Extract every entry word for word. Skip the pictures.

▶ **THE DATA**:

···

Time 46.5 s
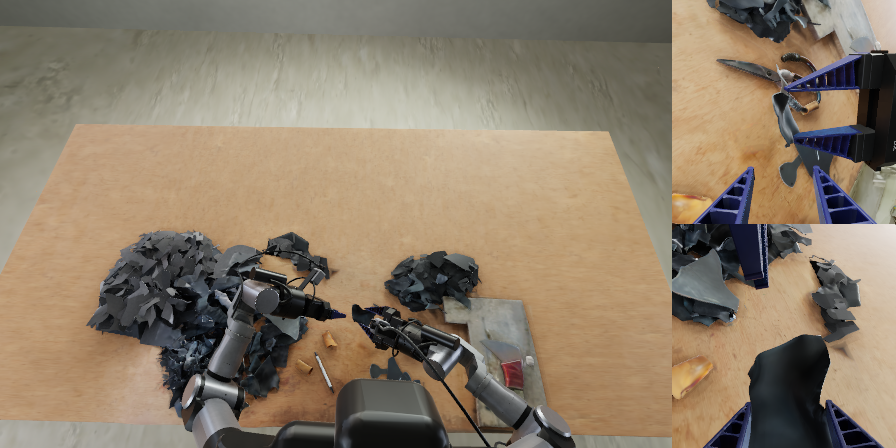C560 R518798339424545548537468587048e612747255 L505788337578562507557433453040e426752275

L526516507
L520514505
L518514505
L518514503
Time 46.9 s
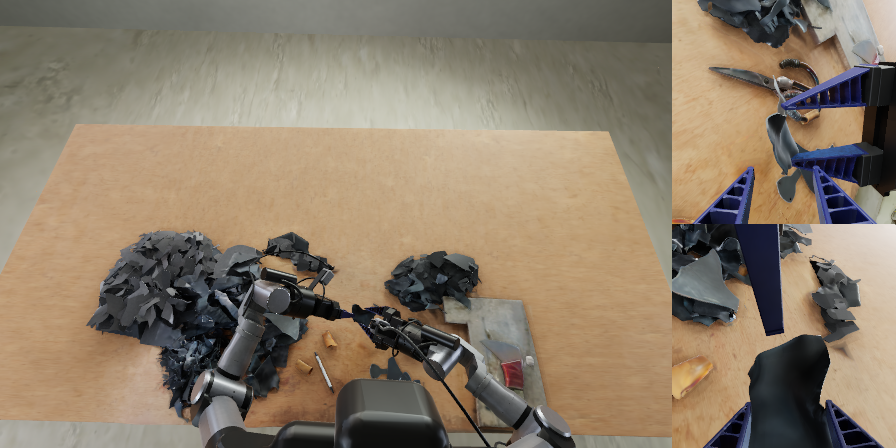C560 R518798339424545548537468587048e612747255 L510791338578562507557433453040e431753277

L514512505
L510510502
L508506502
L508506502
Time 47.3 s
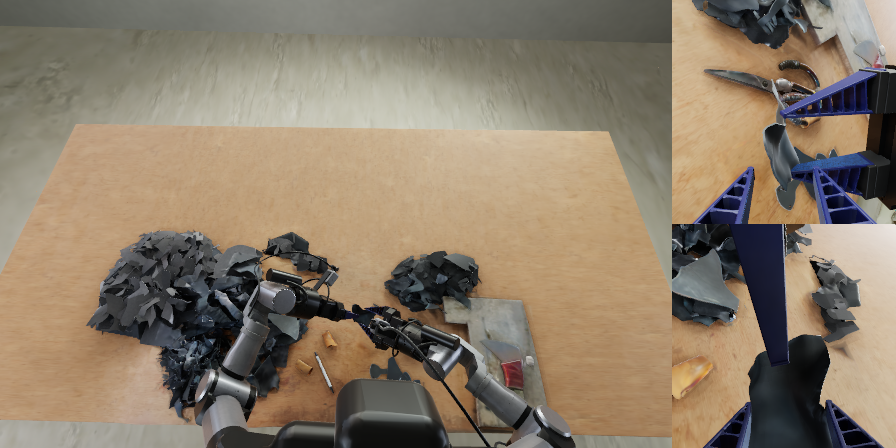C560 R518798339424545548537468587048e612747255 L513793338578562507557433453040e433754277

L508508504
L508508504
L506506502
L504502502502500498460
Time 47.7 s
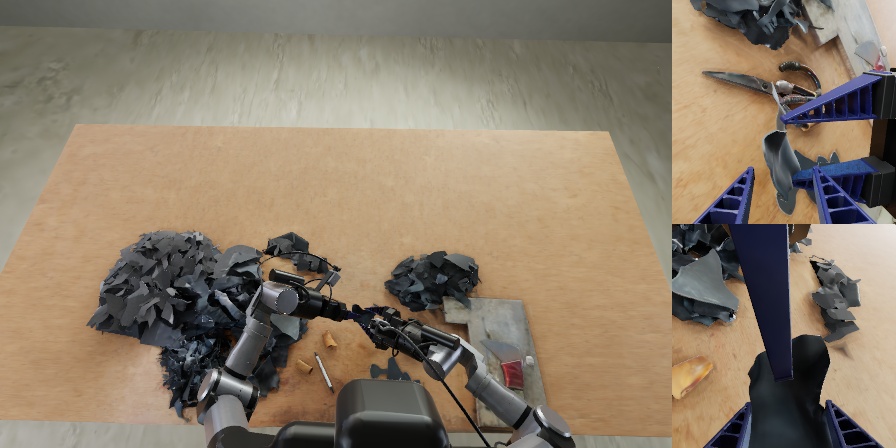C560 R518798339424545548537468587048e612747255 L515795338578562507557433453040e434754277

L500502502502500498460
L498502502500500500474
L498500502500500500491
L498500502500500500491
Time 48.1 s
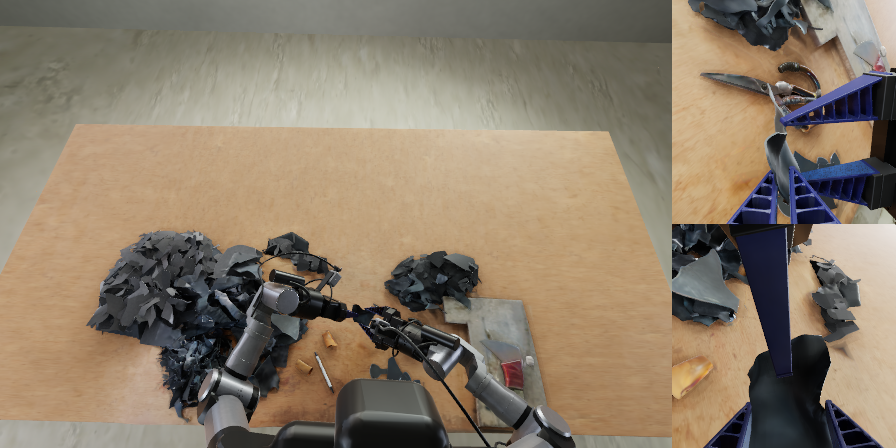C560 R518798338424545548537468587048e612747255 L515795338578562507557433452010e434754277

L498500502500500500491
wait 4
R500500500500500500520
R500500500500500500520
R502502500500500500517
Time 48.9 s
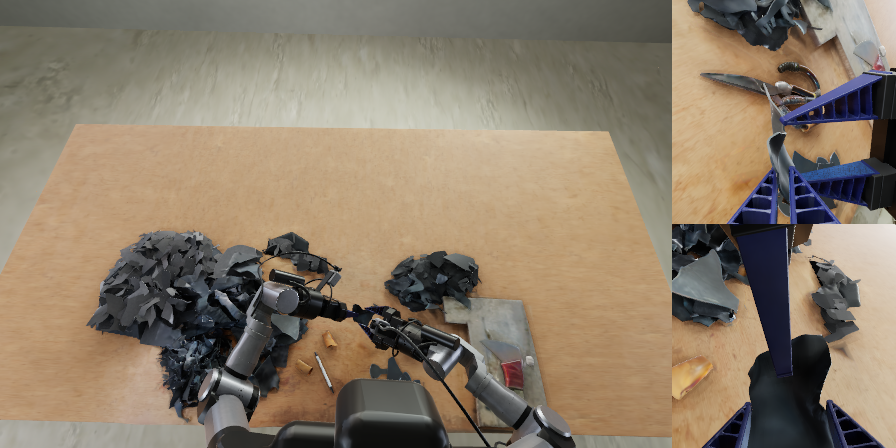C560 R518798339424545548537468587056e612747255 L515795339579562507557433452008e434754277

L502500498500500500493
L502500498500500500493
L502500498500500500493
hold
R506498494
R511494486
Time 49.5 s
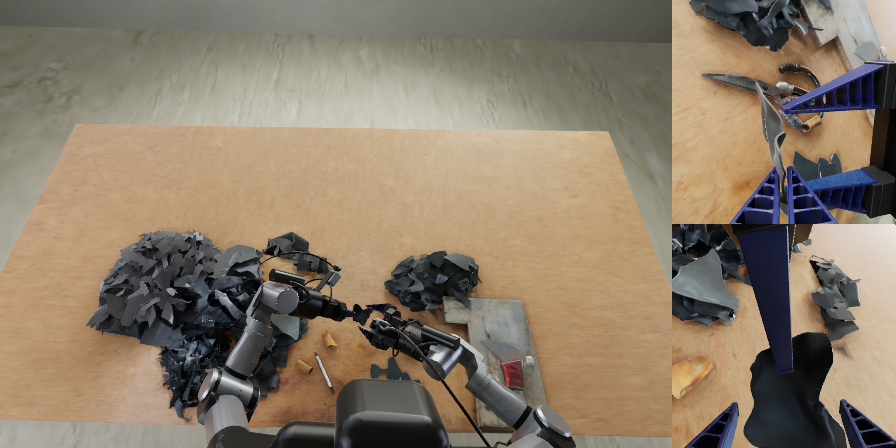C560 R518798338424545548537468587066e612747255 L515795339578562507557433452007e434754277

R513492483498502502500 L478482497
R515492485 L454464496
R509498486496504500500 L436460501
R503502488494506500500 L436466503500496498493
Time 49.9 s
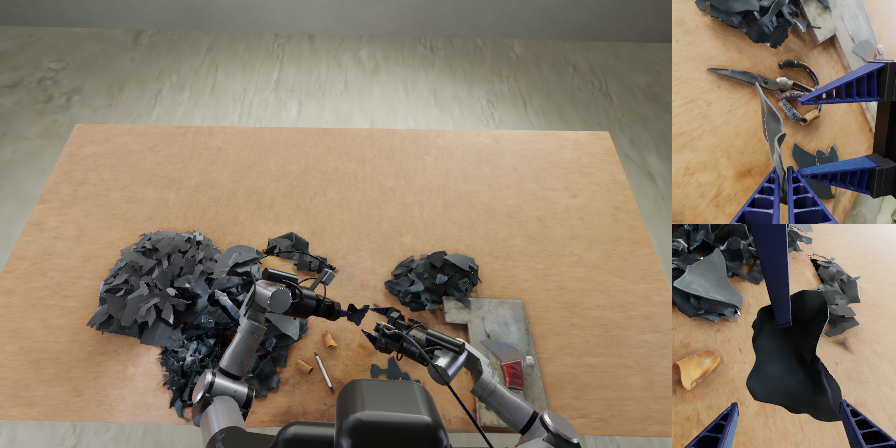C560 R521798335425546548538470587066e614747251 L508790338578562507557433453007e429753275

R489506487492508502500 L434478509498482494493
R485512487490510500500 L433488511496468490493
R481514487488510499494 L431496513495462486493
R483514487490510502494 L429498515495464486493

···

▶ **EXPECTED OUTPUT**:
Time 46.5 s
C560 R518798339424545548537468587048e612747255 L505788337578562507557433453040e426752275

L526516507
L520514505
L518514505
L518514503
Time 46.9 s
C560 R518798339424545548537468587048e612747255 L510791338578562507557433453040e431753277

L514512505
L510510502
L508506502
L508506502
Time 47.3 s
C560 R518798339424545548537468587048e612747255 L513793338578562507557433453040e433754277

L508508504
L508508504
L506506502
L504502502502500498460
Time 47.7 s
C560 R518798339424545548537468587048e612747255 L515795338578562507557433453040e434754277

L500502502502500498460
L498502502500500500474
L498500502500500500491
L498500502500500500491
Time 48.1 s
C560 R518798338424545548537468587048e612747255 L515795338578562507557433452010e434754277

L498500502500500500491
wait 4
R500500500500500500520
R500500500500500500520
R502502500500500500517
Time 48.9 s
C560 R518798339424545548537468587056e612747255 L515795339579562507557433452008e434754277

L502500498500500500493
L502500498500500500493
L502500498500500500493
hold
R506498494
R511494486
Time 49.5 s
C560 R518798338424545548537468587066e612747255 L515795339578562507557433452007e434754277

R513492483498502502500 L478482497
R515492485 L454464496
R509498486496504500500 L436460501
R503502488494506500500 L436466503500496498493
Time 49.9 s
C560 R521798335425546548538470587066e614747251 L508790338578562507557433453007e429753275

R489506487492508502500 L434478509498482494493
R485512487490510500500 L433488511496468490493
R481514487488510499494 L431496513495462486493
R483514487490510502494 L429498515495464486493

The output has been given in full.